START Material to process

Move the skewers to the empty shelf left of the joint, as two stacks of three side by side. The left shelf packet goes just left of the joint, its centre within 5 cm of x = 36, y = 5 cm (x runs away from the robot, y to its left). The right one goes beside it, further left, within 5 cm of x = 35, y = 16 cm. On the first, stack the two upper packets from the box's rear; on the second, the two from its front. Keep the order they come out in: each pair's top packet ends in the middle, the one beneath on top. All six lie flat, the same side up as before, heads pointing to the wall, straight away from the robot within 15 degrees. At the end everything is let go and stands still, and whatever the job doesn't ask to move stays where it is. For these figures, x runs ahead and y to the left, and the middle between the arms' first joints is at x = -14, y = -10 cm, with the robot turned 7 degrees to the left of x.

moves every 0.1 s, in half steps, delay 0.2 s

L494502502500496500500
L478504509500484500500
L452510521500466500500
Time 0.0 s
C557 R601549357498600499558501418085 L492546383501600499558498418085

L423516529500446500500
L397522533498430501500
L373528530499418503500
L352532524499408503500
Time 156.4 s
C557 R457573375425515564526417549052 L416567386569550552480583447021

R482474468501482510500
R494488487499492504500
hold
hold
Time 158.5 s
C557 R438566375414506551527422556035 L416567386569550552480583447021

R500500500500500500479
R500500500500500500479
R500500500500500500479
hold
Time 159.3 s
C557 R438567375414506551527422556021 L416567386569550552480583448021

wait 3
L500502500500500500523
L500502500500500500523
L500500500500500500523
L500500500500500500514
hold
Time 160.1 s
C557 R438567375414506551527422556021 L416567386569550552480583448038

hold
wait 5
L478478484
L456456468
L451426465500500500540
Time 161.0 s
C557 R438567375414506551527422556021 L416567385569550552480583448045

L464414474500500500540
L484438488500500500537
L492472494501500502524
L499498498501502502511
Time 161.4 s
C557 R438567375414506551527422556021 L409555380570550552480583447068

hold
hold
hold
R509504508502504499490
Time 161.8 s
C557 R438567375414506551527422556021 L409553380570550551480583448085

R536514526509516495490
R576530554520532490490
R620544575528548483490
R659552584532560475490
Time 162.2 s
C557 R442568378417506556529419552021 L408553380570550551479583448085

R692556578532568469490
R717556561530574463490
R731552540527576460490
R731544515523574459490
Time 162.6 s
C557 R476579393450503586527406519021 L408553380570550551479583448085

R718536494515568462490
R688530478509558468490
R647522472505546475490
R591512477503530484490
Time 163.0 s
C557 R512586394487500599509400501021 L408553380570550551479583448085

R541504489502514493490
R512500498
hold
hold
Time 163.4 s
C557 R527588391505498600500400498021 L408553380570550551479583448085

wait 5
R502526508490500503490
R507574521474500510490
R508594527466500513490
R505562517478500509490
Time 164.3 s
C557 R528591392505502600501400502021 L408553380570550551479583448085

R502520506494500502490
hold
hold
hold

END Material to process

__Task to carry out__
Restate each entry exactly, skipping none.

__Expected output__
Move the skewers to the empty shelf left of the joint, as two stacks of three side by side. The left shelf packet goes just left of the joint, its centre within 5 cm of x = 36, y = 5 cm (x runs away from the robot, y to its left). The right one goes beside it, further left, within 5 cm of x = 35, y = 16 cm. On the first, stack the two upper packets from the box's rear; on the second, the two from its front. Keep the order they come out in: each pair's top packet ends in the middle, the one beneath on top. All six lie flat, the same side up as before, heads pointing to the wall, straight away from the robot within 15 degrees. At the end everything is let go and stands still, and whatever the job doesn't ask to move stays where it is. For these figures, x runs ahead and y to the left, and the middle between the arms' first joints is at x = -14, y = -10 cm, with the robot turned 7 degrees to the left of x.

moves every 0.1 s, in half steps, delay 0.2 s

L494502502500496500500
L478504509500484500500
L452510521500466500500
Time 0.0 s
C557 R601549357498600499558501418085 L492546383501600499558498418085

L423516529500446500500
L397522533498430501500
L373528530499418503500
L352532524499408503500
Time 156.4 s
C557 R457573375425515564526417549052 L416567386569550552480583447021

R482474468501482510500
R494488487499492504500
hold
hold
Time 158.5 s
C557 R438566375414506551527422556035 L416567386569550552480583447021

R500500500500500500479
R500500500500500500479
R500500500500500500479
hold
Time 159.3 s
C557 R438567375414506551527422556021 L416567386569550552480583448021

wait 3
L500502500500500500523
L500502500500500500523
L500500500500500500523
L500500500500500500514
hold
Time 160.1 s
C557 R438567375414506551527422556021 L416567386569550552480583448038

hold
wait 5
L478478484
L456456468
L451426465500500500540
Time 161.0 s
C557 R438567375414506551527422556021 L416567385569550552480583448045

L464414474500500500540
L484438488500500500537
L492472494501500502524
L499498498501502502511
Time 161.4 s
C557 R438567375414506551527422556021 L409555380570550552480583447068

hold
hold
hold
R509504508502504499490
Time 161.8 s
C557 R438567375414506551527422556021 L409553380570550551480583448085

R536514526509516495490
R576530554520532490490
R620544575528548483490
R659552584532560475490
Time 162.2 s
C557 R442568378417506556529419552021 L408553380570550551479583448085

R692556578532568469490
R717556561530574463490
R731552540527576460490
R731544515523574459490
Time 162.6 s
C557 R476579393450503586527406519021 L408553380570550551479583448085

R718536494515568462490
R688530478509558468490
R647522472505546475490
R591512477503530484490
Time 163.0 s
C557 R512586394487500599509400501021 L408553380570550551479583448085

R541504489502514493490
R512500498
hold
hold
Time 163.4 s
C557 R527588391505498600500400498021 L408553380570550551479583448085

wait 5
R502526508490500503490
R507574521474500510490
R508594527466500513490
R505562517478500509490
Time 164.3 s
C557 R528591392505502600501400502021 L408553380570550551479583448085

R502520506494500502490
hold
hold
hold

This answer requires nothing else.